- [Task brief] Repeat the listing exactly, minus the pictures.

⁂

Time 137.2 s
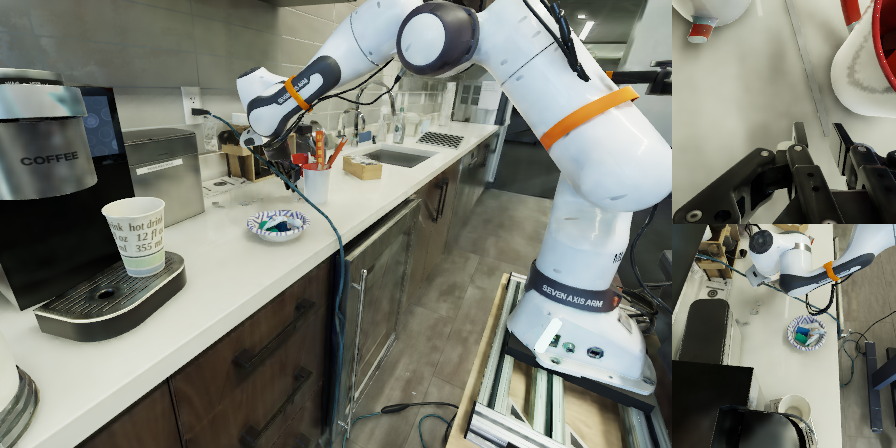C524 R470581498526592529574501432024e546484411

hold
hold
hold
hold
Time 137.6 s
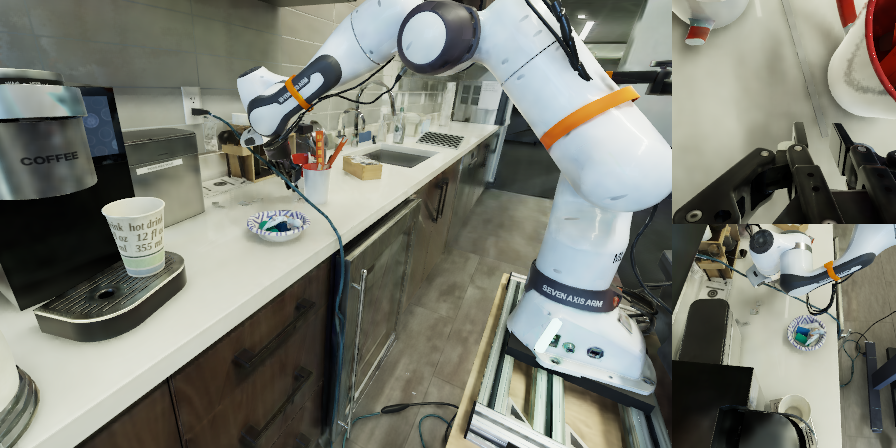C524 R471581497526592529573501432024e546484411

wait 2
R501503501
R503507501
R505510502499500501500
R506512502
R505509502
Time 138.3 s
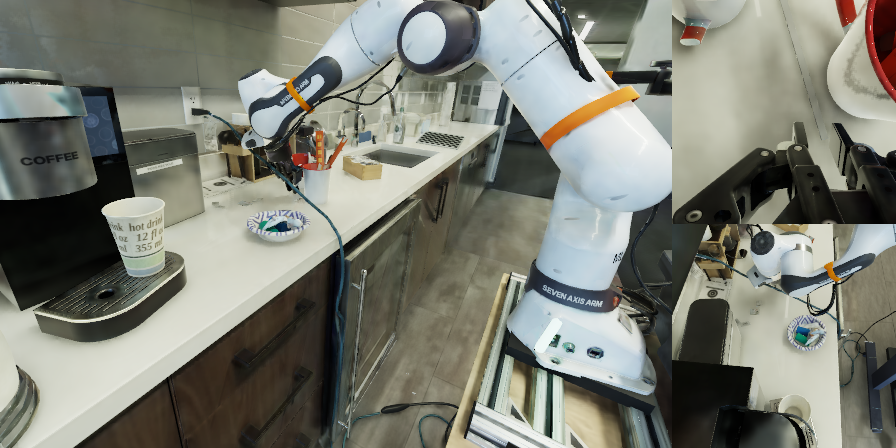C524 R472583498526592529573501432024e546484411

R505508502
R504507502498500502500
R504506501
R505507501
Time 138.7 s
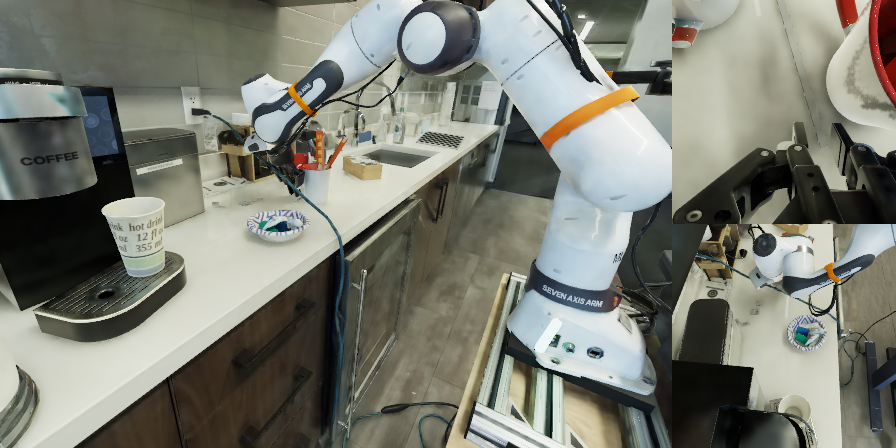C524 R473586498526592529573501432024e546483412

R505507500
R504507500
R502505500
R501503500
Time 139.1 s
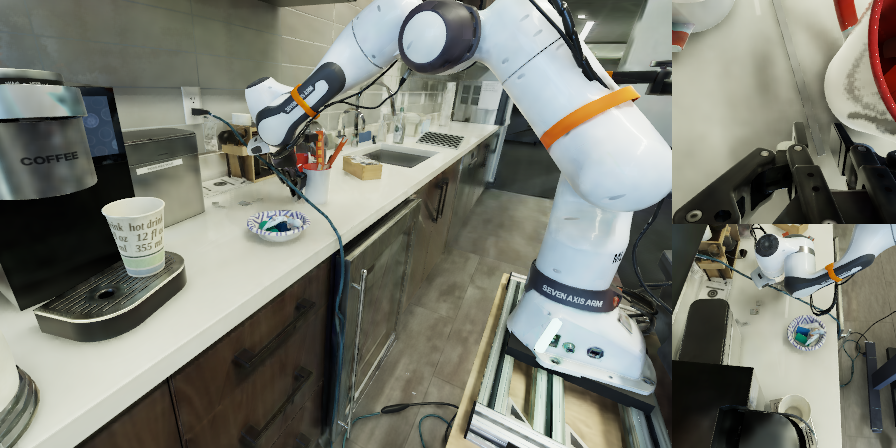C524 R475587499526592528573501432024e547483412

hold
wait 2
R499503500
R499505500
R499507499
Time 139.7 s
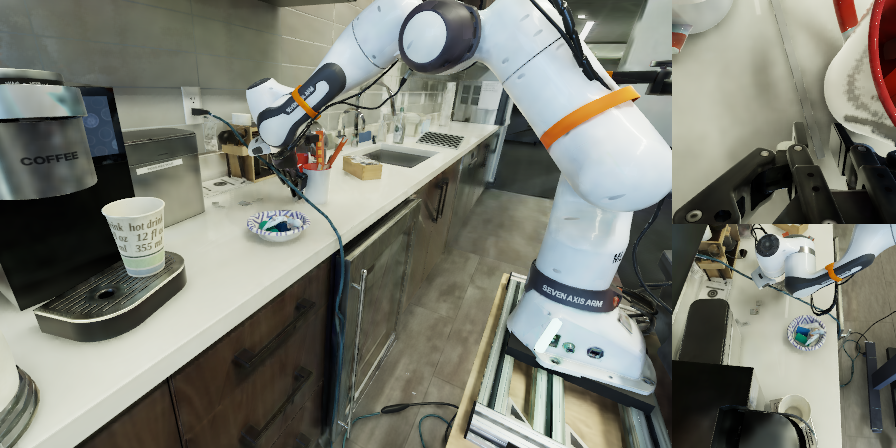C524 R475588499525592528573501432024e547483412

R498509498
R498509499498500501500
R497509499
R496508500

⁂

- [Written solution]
Time 137.2 s
C524 R470581498526592529574501432024e546484411

hold
hold
hold
hold
Time 137.6 s
C524 R471581497526592529573501432024e546484411

wait 2
R501503501
R503507501
R505510502499500501500
R506512502
R505509502
Time 138.3 s
C524 R472583498526592529573501432024e546484411

R505508502
R504507502498500502500
R504506501
R505507501
Time 138.7 s
C524 R473586498526592529573501432024e546483412

R505507500
R504507500
R502505500
R501503500
Time 139.1 s
C524 R475587499526592528573501432024e547483412

hold
wait 2
R499503500
R499505500
R499507499
Time 139.7 s
C524 R475588499525592528573501432024e547483412

R498509498
R498509499498500501500
R497509499
R496508500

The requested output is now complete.